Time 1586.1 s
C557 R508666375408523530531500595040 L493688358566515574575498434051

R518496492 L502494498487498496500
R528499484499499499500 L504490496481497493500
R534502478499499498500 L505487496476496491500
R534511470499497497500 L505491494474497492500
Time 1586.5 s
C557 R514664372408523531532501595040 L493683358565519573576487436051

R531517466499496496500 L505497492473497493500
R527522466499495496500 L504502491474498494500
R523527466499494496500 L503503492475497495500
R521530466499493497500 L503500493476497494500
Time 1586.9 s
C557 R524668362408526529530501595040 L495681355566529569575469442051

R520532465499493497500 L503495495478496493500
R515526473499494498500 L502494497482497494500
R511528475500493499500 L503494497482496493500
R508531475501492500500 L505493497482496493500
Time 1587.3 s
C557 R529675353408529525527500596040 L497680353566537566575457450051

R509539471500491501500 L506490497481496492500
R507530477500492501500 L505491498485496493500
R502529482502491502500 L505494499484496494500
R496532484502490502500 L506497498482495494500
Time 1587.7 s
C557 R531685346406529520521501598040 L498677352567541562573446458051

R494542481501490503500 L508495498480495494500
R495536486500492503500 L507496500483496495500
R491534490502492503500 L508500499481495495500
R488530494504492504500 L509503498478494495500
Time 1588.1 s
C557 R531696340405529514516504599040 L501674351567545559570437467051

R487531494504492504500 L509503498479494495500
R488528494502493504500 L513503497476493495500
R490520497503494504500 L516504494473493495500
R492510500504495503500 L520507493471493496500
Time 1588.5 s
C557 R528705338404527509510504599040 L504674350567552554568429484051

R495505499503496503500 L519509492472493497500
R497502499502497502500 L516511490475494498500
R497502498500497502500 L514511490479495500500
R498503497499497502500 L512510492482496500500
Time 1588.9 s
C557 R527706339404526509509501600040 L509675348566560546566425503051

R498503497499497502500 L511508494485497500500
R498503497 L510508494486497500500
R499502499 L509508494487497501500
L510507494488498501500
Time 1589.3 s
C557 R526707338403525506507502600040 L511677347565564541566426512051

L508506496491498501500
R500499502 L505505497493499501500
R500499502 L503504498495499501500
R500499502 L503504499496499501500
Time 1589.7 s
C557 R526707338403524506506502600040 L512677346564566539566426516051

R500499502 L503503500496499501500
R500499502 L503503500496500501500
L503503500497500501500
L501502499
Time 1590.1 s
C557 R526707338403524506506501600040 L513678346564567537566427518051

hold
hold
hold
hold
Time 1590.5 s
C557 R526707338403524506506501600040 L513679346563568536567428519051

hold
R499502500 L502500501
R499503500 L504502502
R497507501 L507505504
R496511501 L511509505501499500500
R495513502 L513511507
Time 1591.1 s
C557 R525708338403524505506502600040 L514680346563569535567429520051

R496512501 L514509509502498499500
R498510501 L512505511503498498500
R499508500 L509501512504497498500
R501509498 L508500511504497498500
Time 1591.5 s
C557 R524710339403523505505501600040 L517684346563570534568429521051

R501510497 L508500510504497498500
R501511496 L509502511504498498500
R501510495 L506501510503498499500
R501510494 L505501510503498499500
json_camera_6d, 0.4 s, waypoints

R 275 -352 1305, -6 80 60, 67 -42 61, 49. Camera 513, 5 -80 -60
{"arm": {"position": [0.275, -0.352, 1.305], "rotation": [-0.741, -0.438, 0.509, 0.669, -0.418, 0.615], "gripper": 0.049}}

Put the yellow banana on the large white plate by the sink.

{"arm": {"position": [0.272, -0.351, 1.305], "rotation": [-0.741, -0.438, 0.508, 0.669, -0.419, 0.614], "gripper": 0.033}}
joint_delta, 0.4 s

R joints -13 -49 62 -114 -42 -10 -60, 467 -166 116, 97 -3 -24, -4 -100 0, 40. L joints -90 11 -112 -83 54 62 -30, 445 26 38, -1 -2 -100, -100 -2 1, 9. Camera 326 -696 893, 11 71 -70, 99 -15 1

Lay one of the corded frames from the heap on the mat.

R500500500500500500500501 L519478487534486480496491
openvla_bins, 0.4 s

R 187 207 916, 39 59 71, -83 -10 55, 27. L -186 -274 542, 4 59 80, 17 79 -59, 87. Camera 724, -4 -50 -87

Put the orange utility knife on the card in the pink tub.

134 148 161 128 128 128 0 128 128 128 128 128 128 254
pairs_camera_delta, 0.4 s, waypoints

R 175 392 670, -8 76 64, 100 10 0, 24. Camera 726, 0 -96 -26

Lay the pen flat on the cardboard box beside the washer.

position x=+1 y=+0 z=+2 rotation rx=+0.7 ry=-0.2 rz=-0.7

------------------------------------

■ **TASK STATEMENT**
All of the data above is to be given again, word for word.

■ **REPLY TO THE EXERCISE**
Time 1586.1 s
C557 R508666375408523530531500595040 L493688358566515574575498434051

R518496492 L502494498487498496500
R528499484499499499500 L504490496481497493500
R534502478499499498500 L505487496476496491500
R534511470499497497500 L505491494474497492500
Time 1586.5 s
C557 R514664372408523531532501595040 L493683358565519573576487436051

R531517466499496496500 L505497492473497493500
R527522466499495496500 L504502491474498494500
R523527466499494496500 L503503492475497495500
R521530466499493497500 L503500493476497494500
Time 1586.9 s
C557 R524668362408526529530501595040 L495681355566529569575469442051

R520532465499493497500 L503495495478496493500
R515526473499494498500 L502494497482497494500
R511528475500493499500 L503494497482496493500
R508531475501492500500 L505493497482496493500
Time 1587.3 s
C557 R529675353408529525527500596040 L497680353566537566575457450051

R509539471500491501500 L506490497481496492500
R507530477500492501500 L505491498485496493500
R502529482502491502500 L505494499484496494500
R496532484502490502500 L506497498482495494500
Time 1587.7 s
C557 R531685346406529520521501598040 L498677352567541562573446458051

R494542481501490503500 L508495498480495494500
R495536486500492503500 L507496500483496495500
R491534490502492503500 L508500499481495495500
R488530494504492504500 L509503498478494495500
Time 1588.1 s
C557 R531696340405529514516504599040 L501674351567545559570437467051

R487531494504492504500 L509503498479494495500
R488528494502493504500 L513503497476493495500
R490520497503494504500 L516504494473493495500
R492510500504495503500 L520507493471493496500
Time 1588.5 s
C557 R528705338404527509510504599040 L504674350567552554568429484051

R495505499503496503500 L519509492472493497500
R497502499502497502500 L516511490475494498500
R497502498500497502500 L514511490479495500500
R498503497499497502500 L512510492482496500500
Time 1588.9 s
C557 R527706339404526509509501600040 L509675348566560546566425503051

R498503497499497502500 L511508494485497500500
R498503497 L510508494486497500500
R499502499 L509508494487497501500
L510507494488498501500
Time 1589.3 s
C557 R526707338403525506507502600040 L511677347565564541566426512051

L508506496491498501500
R500499502 L505505497493499501500
R500499502 L503504498495499501500
R500499502 L503504499496499501500
Time 1589.7 s
C557 R526707338403524506506502600040 L512677346564566539566426516051

R500499502 L503503500496499501500
R500499502 L503503500496500501500
L503503500497500501500
L501502499
Time 1590.1 s
C557 R526707338403524506506501600040 L513678346564567537566427518051

hold
hold
hold
hold
Time 1590.5 s
C557 R526707338403524506506501600040 L513679346563568536567428519051

hold
R499502500 L502500501
R499503500 L504502502
R497507501 L507505504
R496511501 L511509505501499500500
R495513502 L513511507
Time 1591.1 s
C557 R525708338403524505506502600040 L514680346563569535567429520051

R496512501 L514509509502498499500
R498510501 L512505511503498498500
R499508500 L509501512504497498500
R501509498 L508500511504497498500
Time 1591.5 s
C557 R524710339403523505505501600040 L517684346563570534568429521051

R501510497 L508500510504497498500
R501511496 L509502511504498498500
R501510495 L506501510503498499500
R501510494 L505501510503498499500
json_camera_6d, 0.4 s, waypoints

R 275 -352 1305, -6 80 60, 67 -42 61, 49. Camera 513, 5 -80 -60
{"arm": {"position": [0.275, -0.352, 1.305], "rotation": [-0.741, -0.438, 0.509, 0.669, -0.418, 0.615], "gripper": 0.049}}

Put the yellow banana on the large white plate by the sink.

{"arm": {"position": [0.272, -0.351, 1.305], "rotation": [-0.741, -0.438, 0.508, 0.669, -0.419, 0.614], "gripper": 0.033}}
joint_delta, 0.4 s

R joints -13 -49 62 -114 -42 -10 -60, 467 -166 116, 97 -3 -24, -4 -100 0, 40. L joints -90 11 -112 -83 54 62 -30, 445 26 38, -1 -2 -100, -100 -2 1, 9. Camera 326 -696 893, 11 71 -70, 99 -15 1

Lay one of the corded frames from the heap on the mat.

R500500500500500500500501 L519478487534486480496491
openvla_bins, 0.4 s

R 187 207 916, 39 59 71, -83 -10 55, 27. L -186 -274 542, 4 59 80, 17 79 -59, 87. Camera 724, -4 -50 -87

Put the orange utility knife on the card in the pink tub.

134 148 161 128 128 128 0 128 128 128 128 128 128 254
pairs_camera_delta, 0.4 s, waypoints

R 175 392 670, -8 76 64, 100 10 0, 24. Camera 726, 0 -96 -26

Lay the pen flat on the cardboard box beside the washer.

position x=+1 y=+0 z=+2 rotation rx=+0.7 ry=-0.2 rz=-0.7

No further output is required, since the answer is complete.